LAS VEGAS — The Sports Authority will increase the women’s portion of its apparel mix to 50 percent and greatly expand women’s apparel’s visibility in remodeled stores this year.
Marty Hanaka, chairman and chief executive officer of The Sports Authority, told an audience at the Super Show that the company, which has traditionally carried 65 percent men’s apparel and 35 percent women’s apparel. To help bring the ratio to 50-50, a new private label women’s basics line will be available in stores for fall.
Hanaka highlighted the retailer’s aggressive plans for women’s apparel as it focuses on renovation, rather than construction, during a presentation Monday as part of Financial Day, a Goldman Sachs-sponsored event at the Super Show. The show closes a four-day run Wednesday at the Sands Expo.

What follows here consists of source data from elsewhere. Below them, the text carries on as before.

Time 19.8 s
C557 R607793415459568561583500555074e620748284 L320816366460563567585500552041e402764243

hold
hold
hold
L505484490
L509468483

Hanaka said the Fort Lauderdale, Fla.-based operator of 198 sporting goods stores returned to profitability this past year by closing 28 units and remodeling existing stores. “The industry was overstored and certainly we were a part of it,” he said.

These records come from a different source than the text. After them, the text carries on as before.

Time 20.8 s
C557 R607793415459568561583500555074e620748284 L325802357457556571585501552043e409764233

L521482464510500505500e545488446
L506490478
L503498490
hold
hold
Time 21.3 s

For fiscal 2001, there are no plans to open any new stores, but 12 stores are slated for renovation with women’s wear a centerpiece of those efforts. Comp-store increases are projected to be in the low-single digits.
He cited women’s apparel as a key growth driver for the firm.
As of the fourth quarter of 2000, “for the first time, women’s [apparel] is beating men’s day after day,” he said.
Led by Nike, Adidas and Reebok, sales for women’s apparel climbed slightly more than 20 percent. Danskin, Everlast, Columbia and Marika also turned in strong performances, he said.
The Sports Authority plans to incorporate new merchandising to improve presentation. “Women’s [apparel] comes front and center [in remodeled stores.] We’ve added tables to fold [clothes] and size better,” Hanaka said. “We’ve moved out dressing rooms to the front of the store, so women don’t have to walk a hundred yards back to some dark closet.”
The Sports Authority had been hurt by larger market trends, such as declining sports participation and retail oversaturation. A recent shakeout in retailers that carry sporting goods — including Bradlees, Wards and Nevada Bob’s — has eased those pressures, Hanaka said.
For fiscal 2000, comp-store sales rose 1.5 percent, the first such increase in four years. Earnings before interest, taxes, debt and amortization will be slightly more than $60 million and earnings will exceed 15 cents per share, according to chief financial officer George Mihalko.
Hanaka said the company’s all-time high of $80 million EBITDA is “within our reach for 2001.”
For the 39 weeks ended Oct. 28, The Sports Authority had a net income of $12.5 million on sales that were up slightly to $1.08 billion, versus a prior-year loss.